Colourful nesting matryoshka dolls. Public Domain image. No credits.

Esta entrada, este post, no debería ser cómo los otros. Tenemos la costumbre de mirar hacia atrás, con ira o sin ella, al cerrar el cuaderno de cada año. Alguien me dijo una vez que yo tenía un blog melancólico y proustiano, no sé si es cierto o no, pero como tarjeta de presentación mola bastante. Eso sí; yo creo que tendríamos que ponernos todos la careta de influencer, de instagrameros y darle menos trascendencia al pasado. Qué coñazo con lo vintage, qué coñazo con lo retro, qué plastas estamos haciendo de la nostalgia una bandera. Pero es ejercicio de autocomplacencia y también de lamerse un poco las heridas, de darnos una gratificación propia.
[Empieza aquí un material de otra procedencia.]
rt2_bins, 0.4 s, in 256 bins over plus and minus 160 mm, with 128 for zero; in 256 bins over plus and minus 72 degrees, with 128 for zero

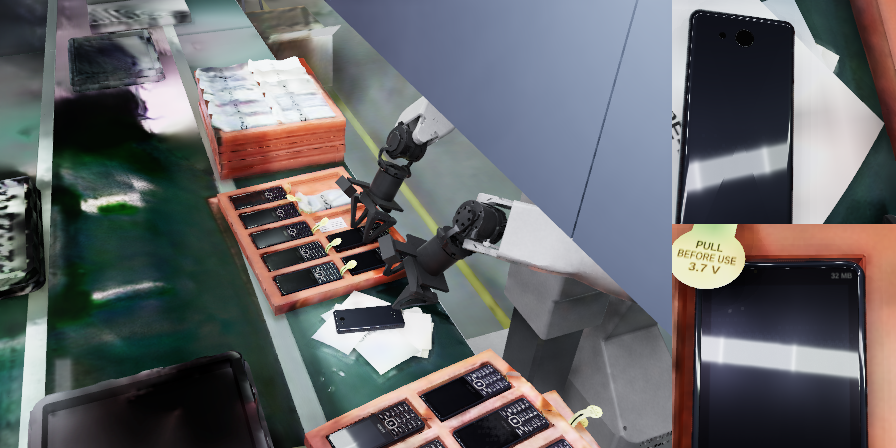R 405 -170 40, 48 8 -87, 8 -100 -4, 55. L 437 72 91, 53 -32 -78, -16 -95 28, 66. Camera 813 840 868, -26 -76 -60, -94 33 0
El recuerdo no es más que un onanismo selectivo, nos palpamos las cicatrices con el mismo orgullo con el que enseñábamos el círculo de mercromina que rodeaba la pupa cuando éramos pequeños:”Me caí (me corté, pongan aquí lo que quieran), pero no lloré nada, me dolió y mi madre me echó agua oxigenada, picaba mucho, no lloré (otra vez, era importante recalcar), luego tengo mercromina y una tirita.”. Y el otro círculo, el de los amigos atónitos, admirados y envidiosos ante ese estigma pasajero que te hacía ser el centro de todo por un momento, asentían, hacían “ohhhhh”, algún incrédulo murmuraba .”no es para tanto, yo me caí el verano pasado y fue mucho más porque…”. Haciendo honor a la verdad, cualquier drama es siempre superado por otro; la capacidad de sufrimiento, relativa y desconocida hasta que llega la siguiente; la cura, menos larga de lo esperado en el momento de la herida. Y los resúmenes, los inventarios, no dejan de ser una constatación de que, casi, hemos podido con todo; que hemos hecho bola extra, que acumulamos vidas dentro de otras. Que cada año no deja de ser una muñeca rusa, con vidas cada vez más pequeñitas, con corajes de distinta intensidad.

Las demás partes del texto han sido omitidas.